As it turns out, static calls are a poor fit for this. Imagine an interface like

poly1305_init(state)
poly1305_update(state, input)
poly1305_fina(state, digest)

which can be implemented by different libraries. The problem is that
state is opaque, and so it is generally not guaranteed that a sequence
that was started using one implementation can be completed using
another one.

Since the whole point is having a simple library interface,
complicating this with RCU hooks or other crazy plumbing to ensure
that no calls are in progress when you switch one out for another one,
I don't think static calls are suitable for this use case.

> What I'm trying to get at here and apparently saying badly is that I
> want to avoid a situation where lsmod shows the arch module loaded but
> the arch code isn't actually executing.

My goal here is to allow the generic library to be loaded with or
without the arch code, with the arch code always being used when it is
loaded.
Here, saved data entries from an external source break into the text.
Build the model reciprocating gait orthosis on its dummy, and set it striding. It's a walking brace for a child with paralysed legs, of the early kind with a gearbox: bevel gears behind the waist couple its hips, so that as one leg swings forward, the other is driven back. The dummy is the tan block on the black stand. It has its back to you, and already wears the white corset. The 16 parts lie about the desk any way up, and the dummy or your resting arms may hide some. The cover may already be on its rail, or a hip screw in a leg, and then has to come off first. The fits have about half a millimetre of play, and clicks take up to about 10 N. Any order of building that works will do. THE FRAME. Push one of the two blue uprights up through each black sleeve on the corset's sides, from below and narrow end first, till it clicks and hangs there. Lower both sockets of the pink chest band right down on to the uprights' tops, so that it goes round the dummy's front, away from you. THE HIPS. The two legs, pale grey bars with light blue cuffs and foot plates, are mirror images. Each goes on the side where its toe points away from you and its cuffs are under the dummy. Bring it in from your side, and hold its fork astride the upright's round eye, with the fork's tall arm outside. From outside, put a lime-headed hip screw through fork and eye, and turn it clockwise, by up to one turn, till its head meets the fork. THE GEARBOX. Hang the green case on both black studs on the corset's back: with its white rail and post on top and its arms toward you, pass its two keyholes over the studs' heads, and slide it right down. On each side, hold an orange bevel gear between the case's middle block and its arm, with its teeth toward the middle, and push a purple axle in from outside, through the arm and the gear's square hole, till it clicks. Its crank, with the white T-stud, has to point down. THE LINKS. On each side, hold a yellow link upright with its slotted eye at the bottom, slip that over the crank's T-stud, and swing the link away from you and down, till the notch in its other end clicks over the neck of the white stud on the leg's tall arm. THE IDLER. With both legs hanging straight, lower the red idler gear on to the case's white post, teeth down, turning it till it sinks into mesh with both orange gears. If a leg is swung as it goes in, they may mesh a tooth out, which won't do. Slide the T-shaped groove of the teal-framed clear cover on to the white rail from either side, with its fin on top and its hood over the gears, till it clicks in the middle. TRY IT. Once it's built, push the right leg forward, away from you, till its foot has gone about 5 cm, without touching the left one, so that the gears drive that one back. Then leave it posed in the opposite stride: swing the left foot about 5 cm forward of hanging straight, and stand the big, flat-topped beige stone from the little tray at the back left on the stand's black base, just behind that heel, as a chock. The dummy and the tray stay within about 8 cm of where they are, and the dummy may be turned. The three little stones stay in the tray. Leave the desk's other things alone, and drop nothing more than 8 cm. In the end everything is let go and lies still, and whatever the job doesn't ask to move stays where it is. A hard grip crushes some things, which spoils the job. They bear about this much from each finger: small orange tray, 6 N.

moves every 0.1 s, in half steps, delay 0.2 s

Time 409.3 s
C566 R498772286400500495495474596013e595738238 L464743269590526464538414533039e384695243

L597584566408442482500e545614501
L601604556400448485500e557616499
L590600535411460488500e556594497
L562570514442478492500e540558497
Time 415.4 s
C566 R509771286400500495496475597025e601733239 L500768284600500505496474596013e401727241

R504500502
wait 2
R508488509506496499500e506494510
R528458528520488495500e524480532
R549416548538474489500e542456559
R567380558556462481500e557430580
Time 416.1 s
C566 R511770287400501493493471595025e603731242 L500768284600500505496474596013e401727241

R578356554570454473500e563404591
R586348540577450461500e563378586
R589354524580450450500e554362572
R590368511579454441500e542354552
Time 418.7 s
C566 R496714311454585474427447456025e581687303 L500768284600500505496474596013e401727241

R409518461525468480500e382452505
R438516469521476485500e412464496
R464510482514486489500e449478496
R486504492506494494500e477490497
This is what I implemented using weak references, but it
requires a tweak in the module loader (two lines but not pretty).
Using weak references preserves the dependency order, since the
generic module will depend on the arch module (and up the refcount) it
any of its weak references were fulfilled by the arch module in
question. Using static calls will invert the dependency relation,
since the arch code will need to perform a static_call_update() to
make [users of] the generic library point to its code. How this works
with managing the module refcounts and unload order is an open
question afaict.

> Regardless of how everything
> gets wired up (static calls, weak refs, etc), the system's behavior
> should match the system's configuration, which means that we should
> not allow any improper order of loading things so that everything
> *appears* to be loaded but does not actually function.
>

Yes. that is the whole point.

> Saying "modprobe will do the right thing and let's not worry about
> silly admins using insmod directly" is not a good solution.

Agreed.

I have disregarded static calls and weak references for the time
being, and I will proceed with an implementation that uses neither.
The downside of this is that, e.g., we are forced to load the NEON
module on non-NEON capable hardware without calling any of its code,
but this is basically the Zinc situation only with the NEON and the
generic code living in different modules.